Sherry Cooper
Sherry Cooper
Sherry S. Cooperis a Canadian-American economist. Cooper is currently Chief Economist for Dominion Lending Centres. She was Executive Vice-President and Chief Economist of BMO Financial Group, with responsibilities for economic forecasting and risk assessment. She comments regularly in the press on financial issues...
apply consumer cooling housing job offset sector spending
The cooling US housing sector should apply a dampener to consumer spending as 2005-2006 unfolds, but some of this could be offset by still-decent job growth.
apply consumer cooling housing job offset sector spending
The cooling U.S. housing sector should apply a dampener to consumer spending as 2005-2006 unfolds, but some of this could be offset by still-decent job growth.
apply consumer cooling housing job offset sector spending
The cooling U.S. housing sector should apply a dampener to consumer spending ... but some of this could be offset by still-decent job growth.
chair fed shift
The shift in the Fed chair will be seamless,
appears core despite distorted horizon inflation lurking measures near pipeline pop pressure pricing remain subdued vehicle
Despite the pop in core PPI inflation in July, there appears to be little pressure lurking on the horizon in the near term. The pipeline measures remain subdued and vehicle pricing appears to have distorted the figures.
attention cent despite fed growth job pay per pickup rate slack slowing wage
Despite slowing job growth momentum, the Fed is going to pay attention to the diminishing slack (the 5 per cent unemployment rate could be as low as 4.8 per cent if not for the hurricanes) and the pickup in wage pressures,
appear concern fallout financial growing growth investors markets natural occur robust sign view
Investors appear to view the growing shortfall as a natural by-product of robust U.S. growth and not a sign of flagging competitiveness, ... The concern for financial markets is that if this view ever changes, the fallout would occur rapidly.
corporate inflation pricing remains virtually
Inflation in the U.S. remains virtually non-existent, as does corporate pricing power.
asset cause easy ended fed inflation interest per raise rates worried
I'm not worried about inflation per se ; I'm worried about inflation in asset prices. When the Fed has been aggressively easy in the past, it's ended up having to come in and aggressively raise interest rates and cause a lot of unnecessary dislocation.
economy growth hallmark key reinforce reports stable underlying
These two key reports reinforce the underlying story of red-hot growth and stable inflation, which was the hallmark of the U.S. economy in 1999,
armed commodity concern emerge heading inflation likely pressure prices rising weaker
Armed with the weaker U.S. dollar, commodity prices heading north, and a strengthening economy, rising inflation pressure is still likely to emerge as a concern for the Fed.
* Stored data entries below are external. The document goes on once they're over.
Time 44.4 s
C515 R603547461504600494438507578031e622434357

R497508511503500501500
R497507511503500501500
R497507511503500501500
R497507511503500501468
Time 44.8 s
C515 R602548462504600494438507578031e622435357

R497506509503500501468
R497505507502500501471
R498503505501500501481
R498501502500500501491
But not yet. Not yet.
dilemma fed financial growth inflation might outlook problem signs slower underlying
The Fed might have been in a dilemma if signs of slower growth were coupled with signs of a wage/price spiral. However, that is emphatically not the case. The underlying inflation outlook is not a problem for the Fed or the financial markets.
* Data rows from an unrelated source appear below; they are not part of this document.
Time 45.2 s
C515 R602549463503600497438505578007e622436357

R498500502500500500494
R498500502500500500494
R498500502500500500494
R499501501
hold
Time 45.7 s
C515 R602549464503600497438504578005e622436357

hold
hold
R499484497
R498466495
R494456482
either fear fed few impending inflation markets reason signs slowing
The Fed and the markets will see few signs of slowing in these figures, but little reason to fear an impending inflation acceleration either ,
birds canadian dependent exports forcing industry poultry practice provincial raising rules
The Canadian poultry industry is, in general, little dependent on exports or imports, but new provincial rules forcing the confinement of birds make the practice of free-range raising more difficult.